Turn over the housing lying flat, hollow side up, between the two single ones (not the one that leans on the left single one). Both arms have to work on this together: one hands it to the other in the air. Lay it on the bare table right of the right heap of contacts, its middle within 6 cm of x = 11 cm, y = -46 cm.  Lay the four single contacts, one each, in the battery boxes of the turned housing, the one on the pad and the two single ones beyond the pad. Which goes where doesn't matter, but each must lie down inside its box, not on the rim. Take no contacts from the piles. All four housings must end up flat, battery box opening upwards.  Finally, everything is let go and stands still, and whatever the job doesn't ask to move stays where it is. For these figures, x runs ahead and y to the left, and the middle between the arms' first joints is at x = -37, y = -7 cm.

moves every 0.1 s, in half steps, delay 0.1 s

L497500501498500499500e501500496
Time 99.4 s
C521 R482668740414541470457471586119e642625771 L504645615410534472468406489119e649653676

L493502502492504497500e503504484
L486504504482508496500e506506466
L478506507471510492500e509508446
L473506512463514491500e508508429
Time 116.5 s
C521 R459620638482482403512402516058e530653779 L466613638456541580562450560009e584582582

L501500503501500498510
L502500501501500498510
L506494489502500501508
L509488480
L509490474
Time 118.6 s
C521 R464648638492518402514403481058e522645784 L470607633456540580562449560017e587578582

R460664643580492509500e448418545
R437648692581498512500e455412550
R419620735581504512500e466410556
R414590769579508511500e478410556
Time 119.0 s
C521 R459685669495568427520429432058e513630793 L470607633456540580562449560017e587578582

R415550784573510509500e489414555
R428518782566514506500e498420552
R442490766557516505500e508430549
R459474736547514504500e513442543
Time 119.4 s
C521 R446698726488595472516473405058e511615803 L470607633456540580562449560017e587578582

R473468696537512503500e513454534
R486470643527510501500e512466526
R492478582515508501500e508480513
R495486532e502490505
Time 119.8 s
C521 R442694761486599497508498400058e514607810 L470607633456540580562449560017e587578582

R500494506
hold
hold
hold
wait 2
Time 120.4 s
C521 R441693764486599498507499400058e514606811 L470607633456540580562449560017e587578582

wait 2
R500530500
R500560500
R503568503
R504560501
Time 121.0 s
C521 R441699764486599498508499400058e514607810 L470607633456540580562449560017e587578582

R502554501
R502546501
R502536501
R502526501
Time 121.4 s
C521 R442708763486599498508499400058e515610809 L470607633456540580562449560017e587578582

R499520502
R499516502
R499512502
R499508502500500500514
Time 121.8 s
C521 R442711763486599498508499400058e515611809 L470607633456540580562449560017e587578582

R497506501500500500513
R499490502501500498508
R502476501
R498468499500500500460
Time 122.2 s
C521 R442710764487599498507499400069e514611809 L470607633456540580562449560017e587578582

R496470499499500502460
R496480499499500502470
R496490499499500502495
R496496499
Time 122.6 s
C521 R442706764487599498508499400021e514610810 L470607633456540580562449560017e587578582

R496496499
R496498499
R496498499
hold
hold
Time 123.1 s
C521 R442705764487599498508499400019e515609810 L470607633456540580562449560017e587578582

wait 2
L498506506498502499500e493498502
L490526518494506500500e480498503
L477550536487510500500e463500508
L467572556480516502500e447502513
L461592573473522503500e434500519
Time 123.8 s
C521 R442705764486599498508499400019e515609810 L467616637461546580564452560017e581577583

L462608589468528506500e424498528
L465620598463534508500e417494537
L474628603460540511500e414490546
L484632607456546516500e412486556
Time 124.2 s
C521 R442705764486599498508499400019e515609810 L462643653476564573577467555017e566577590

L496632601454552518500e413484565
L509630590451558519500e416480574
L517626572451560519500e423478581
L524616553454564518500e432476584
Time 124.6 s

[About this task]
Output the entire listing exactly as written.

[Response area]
Turn over the housing lying flat, hollow side up, between the two single ones (not the one that leans on the left single one). Both arms have to work on this together: one hands it to the other in the air. Lay it on the bare table right of the right heap of contacts, its middle within 6 cm of x = 11 cm, y = -46 cm.  Lay the four single contacts, one each, in the battery boxes of the turned housing, the one on the pad and the two single ones beyond the pad. Which goes where doesn't matter, but each must lie down inside its box, not on the rim. Take no contacts from the piles. All four housings must end up flat, battery box opening upwards.  Finally, everything is let go and stands still, and whatever the job doesn't ask to move stays where it is. For these figures, x runs ahead and y to the left, and the middle between the arms' first joints is at x = -37, y = -7 cm.

moves every 0.1 s, in half steps, delay 0.1 s

L497500501498500499500e501500496
Time 99.4 s
C521 R482668740414541470457471586119e642625771 L504645615410534472468406489119e649653676

L493502502492504497500e503504484
L486504504482508496500e506506466
L478506507471510492500e509508446
L473506512463514491500e508508429
Time 116.5 s
C521 R459620638482482403512402516058e530653779 L466613638456541580562450560009e584582582

L501500503501500498510
L502500501501500498510
L506494489502500501508
L509488480
L509490474
Time 118.6 s
C521 R464648638492518402514403481058e522645784 L470607633456540580562449560017e587578582

R460664643580492509500e448418545
R437648692581498512500e455412550
R419620735581504512500e466410556
R414590769579508511500e478410556
Time 119.0 s
C521 R459685669495568427520429432058e513630793 L470607633456540580562449560017e587578582

R415550784573510509500e489414555
R428518782566514506500e498420552
R442490766557516505500e508430549
R459474736547514504500e513442543
Time 119.4 s
C521 R446698726488595472516473405058e511615803 L470607633456540580562449560017e587578582

R473468696537512503500e513454534
R486470643527510501500e512466526
R492478582515508501500e508480513
R495486532e502490505
Time 119.8 s
C521 R442694761486599497508498400058e514607810 L470607633456540580562449560017e587578582

R500494506
hold
hold
hold
wait 2
Time 120.4 s
C521 R441693764486599498507499400058e514606811 L470607633456540580562449560017e587578582

wait 2
R500530500
R500560500
R503568503
R504560501
Time 121.0 s
C521 R441699764486599498508499400058e514607810 L470607633456540580562449560017e587578582

R502554501
R502546501
R502536501
R502526501
Time 121.4 s
C521 R442708763486599498508499400058e515610809 L470607633456540580562449560017e587578582

R499520502
R499516502
R499512502
R499508502500500500514
Time 121.8 s
C521 R442711763486599498508499400058e515611809 L470607633456540580562449560017e587578582

R497506501500500500513
R499490502501500498508
R502476501
R498468499500500500460
Time 122.2 s
C521 R442710764487599498507499400069e514611809 L470607633456540580562449560017e587578582

R496470499499500502460
R496480499499500502470
R496490499499500502495
R496496499
Time 122.6 s
C521 R442706764487599498508499400021e514610810 L470607633456540580562449560017e587578582

R496496499
R496498499
R496498499
hold
hold
Time 123.1 s
C521 R442705764487599498508499400019e515609810 L470607633456540580562449560017e587578582

wait 2
L498506506498502499500e493498502
L490526518494506500500e480498503
L477550536487510500500e463500508
L467572556480516502500e447502513
L461592573473522503500e434500519
Time 123.8 s
C521 R442705764486599498508499400019e515609810 L467616637461546580564452560017e581577583

L462608589468528506500e424498528
L465620598463534508500e417494537
L474628603460540511500e414490546
L484632607456546516500e412486556
Time 124.2 s
C521 R442705764486599498508499400019e515609810 L462643653476564573577467555017e566577590

L496632601454552518500e413484565
L509630590451558519500e416480574
L517626572451560519500e423478581
L524616553454564518500e432476584
Time 124.6 s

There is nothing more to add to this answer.